The precision in this study was very high (1.00) and the recall was high (0.89). The two previous studies by Yoo et al. [
13] and Askarian et al. [
14] did not examine precision and recall; thus, we were not able to compare our models’ performance on these metrics with that of previous work. In our study where the precision was very high, at 1.00, the implication is that the model classified all non-pharyngitis patients correctly, thus avoiding the unnecessary use of antibiotics in patients who do not require them. The recall in this study was also high, at 0.89. This implies that the model can detect almost 9 in 10 patients who have exudative pharyngitis. These patients will be able to receive antibiotic treatment before the disease progresses to life-threatening complications.

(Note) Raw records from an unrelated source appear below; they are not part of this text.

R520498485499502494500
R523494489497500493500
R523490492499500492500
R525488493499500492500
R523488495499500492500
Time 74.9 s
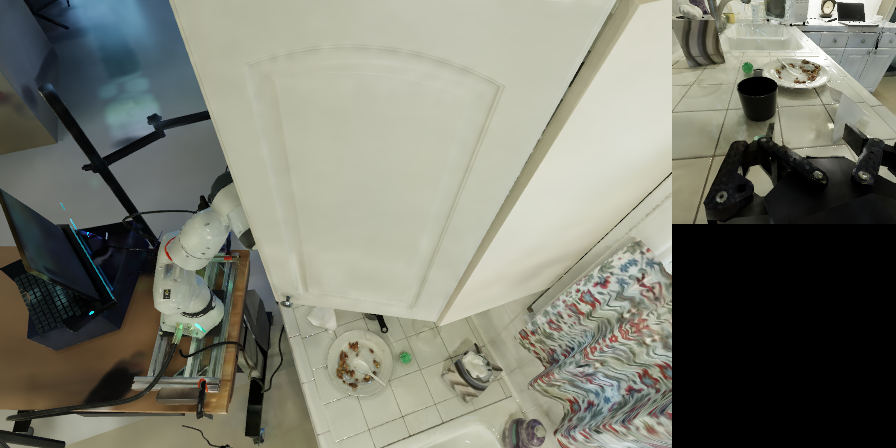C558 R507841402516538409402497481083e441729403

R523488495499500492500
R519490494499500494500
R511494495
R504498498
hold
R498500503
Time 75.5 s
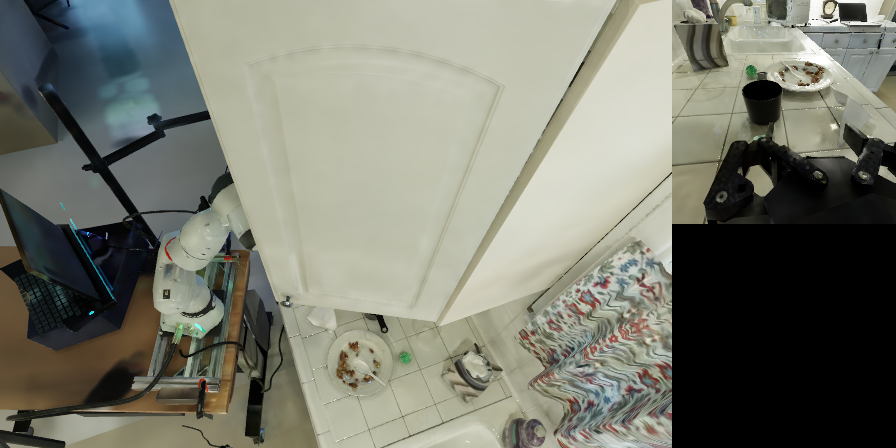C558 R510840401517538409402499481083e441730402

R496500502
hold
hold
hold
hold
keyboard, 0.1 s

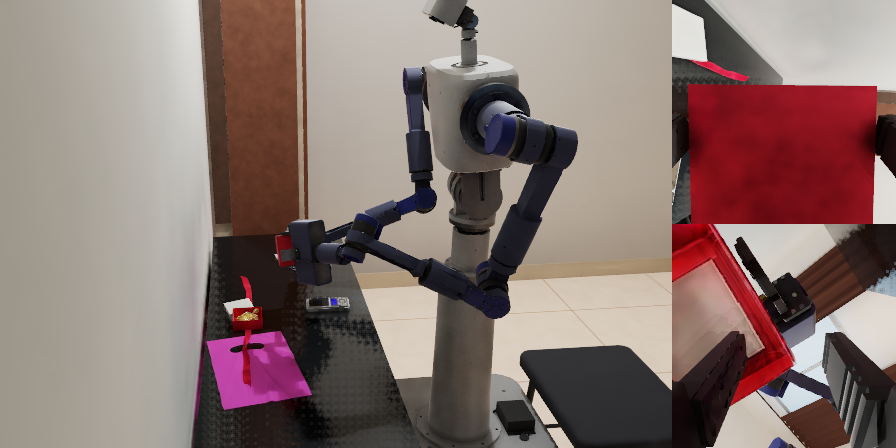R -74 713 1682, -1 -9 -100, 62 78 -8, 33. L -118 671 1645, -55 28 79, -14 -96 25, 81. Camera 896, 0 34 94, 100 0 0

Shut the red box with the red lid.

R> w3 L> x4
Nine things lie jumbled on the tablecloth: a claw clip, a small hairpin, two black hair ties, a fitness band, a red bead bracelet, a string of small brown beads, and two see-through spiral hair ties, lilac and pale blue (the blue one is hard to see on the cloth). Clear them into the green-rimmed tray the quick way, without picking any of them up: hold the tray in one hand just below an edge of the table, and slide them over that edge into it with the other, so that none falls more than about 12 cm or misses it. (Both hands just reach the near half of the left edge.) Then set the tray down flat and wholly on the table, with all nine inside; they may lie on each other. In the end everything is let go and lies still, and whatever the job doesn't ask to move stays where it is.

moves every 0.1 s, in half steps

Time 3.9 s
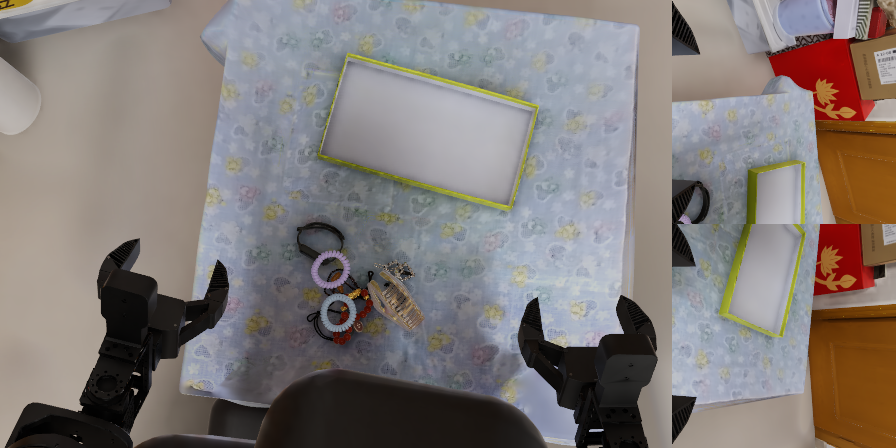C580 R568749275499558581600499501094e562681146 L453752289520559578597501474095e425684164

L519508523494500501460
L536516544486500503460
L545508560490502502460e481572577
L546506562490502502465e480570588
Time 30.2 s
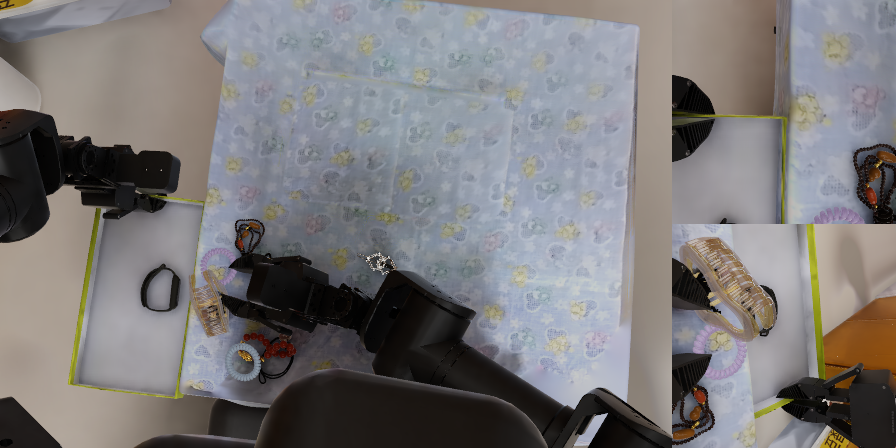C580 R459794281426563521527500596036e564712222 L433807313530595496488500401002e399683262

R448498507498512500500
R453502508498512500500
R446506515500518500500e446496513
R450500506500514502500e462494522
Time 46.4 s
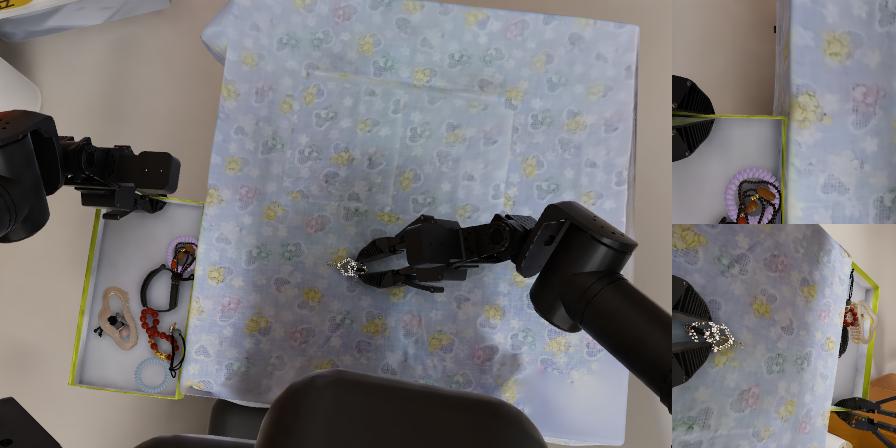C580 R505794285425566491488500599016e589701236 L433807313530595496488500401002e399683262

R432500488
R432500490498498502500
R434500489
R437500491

We have deployed our model on a web application available at
https://exudative-pharyngitis-v2.herokuapp.com that can be used by patients to upload their own throat image for automated diagnosis of exudative pharyngitis. The application is to be used by patients with symptoms of acute respiratory infection (fever, sore throat, running nose and/or cough). The application can also be used by doctors to upload their patient’s throat image for augmented diagnosis of exudative pharyngitis. The application can be used as a second reader to aid the doctor in diagnosis. If the application is used to augment doctors’ diagnosis (in conjunction with a doctor reading the image uploaded by the patient), the accuracy and recall will likely be much higher, to the benefit of the patient.
2. Future Work
With Institutional Review Board approval and patients’ consent, the throat images uploaded can be used as additional training and testing data to further improve the model performance.
3. Conclusion
We trained a deep learning model based on EfficientNetB0 that can diagnose exudative pharyngitis. Our model was able to achieve the highest accuracy (95.5%) of all previous studies that used machine learning for the automated diagnosis of exudative pharyngitis. The model also achieved a very high precision of 1.00 and high recall of 0.89. As a proof of concept, we have deployed the model on a web application that can be used to augment the doctor’s diagnosis of exudative pharyngitis during telemedicine consultations.